Like grains of sand in an hourglass – time turns, and they slip away.

By LiliaPublished 3 years ago 10 min read
5
A Fluke of Fortune
Photo by Darius Soodmand on Unsplash

Clemens

She’s back today. She beckons to me from the water. Slender arms speckled with sea salt, glistening in the golden glow of sunset. Her emerald eyes shine brighter than the stars, glimmering like the ocean around her. Her hair is the color of precious coral, setting the water around her ablaze.

She beckons again, more urgently. I want to follow, but the rocks are slippery. I hesitate, and she disappears.

Someone grabs hold of my arm, pulls me back from the rocky shore. A woman – her face is familiar, as is the fear and anger on her face, but who is she? She is speaking angrily, something about leaving the house alone. I don’t know why she is mad at me. She’s not my Lorelei, certainly not.

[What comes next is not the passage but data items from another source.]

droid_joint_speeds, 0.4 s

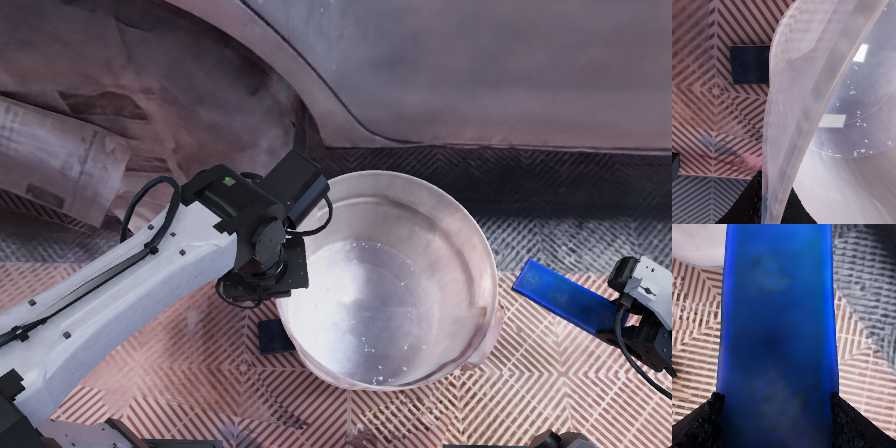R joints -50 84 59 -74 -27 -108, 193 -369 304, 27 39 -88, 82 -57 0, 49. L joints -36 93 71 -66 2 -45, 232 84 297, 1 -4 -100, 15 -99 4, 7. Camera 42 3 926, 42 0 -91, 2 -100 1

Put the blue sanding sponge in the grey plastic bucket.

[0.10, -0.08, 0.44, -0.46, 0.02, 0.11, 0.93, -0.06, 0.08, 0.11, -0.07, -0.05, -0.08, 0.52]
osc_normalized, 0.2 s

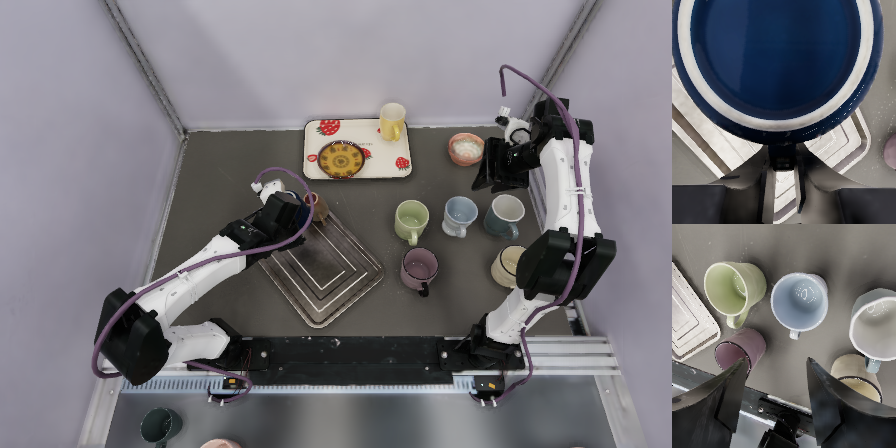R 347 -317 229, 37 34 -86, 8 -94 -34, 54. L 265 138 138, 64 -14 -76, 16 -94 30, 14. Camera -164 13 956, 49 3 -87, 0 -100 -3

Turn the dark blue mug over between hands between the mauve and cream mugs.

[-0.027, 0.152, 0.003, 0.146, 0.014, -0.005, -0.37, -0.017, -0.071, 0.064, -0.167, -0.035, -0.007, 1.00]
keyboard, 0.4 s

But her voice is commanding, stern. And I feel like a child again, lectured and berated. What did I do wrong? I can’t remember. Some days, my mind is a deserted beach. Memories disappear like footprints in the sand – there one moment, then gone the next, erased by relentless waves. Like grains of sand in an hourglass – time turns, and they slip away. Or like water in my palms – no matter how tightly I close my hands, it still escapes my grasp.

Anton

“This place isn’t safe for him anymore. You need to do something,” the nurse speaks urgently.

I listen, but it’s not the first time I’ve had this conversation.

“I found him by the rocks again… This is the third time this month. He needs to be somewhere with twenty-four hour care.”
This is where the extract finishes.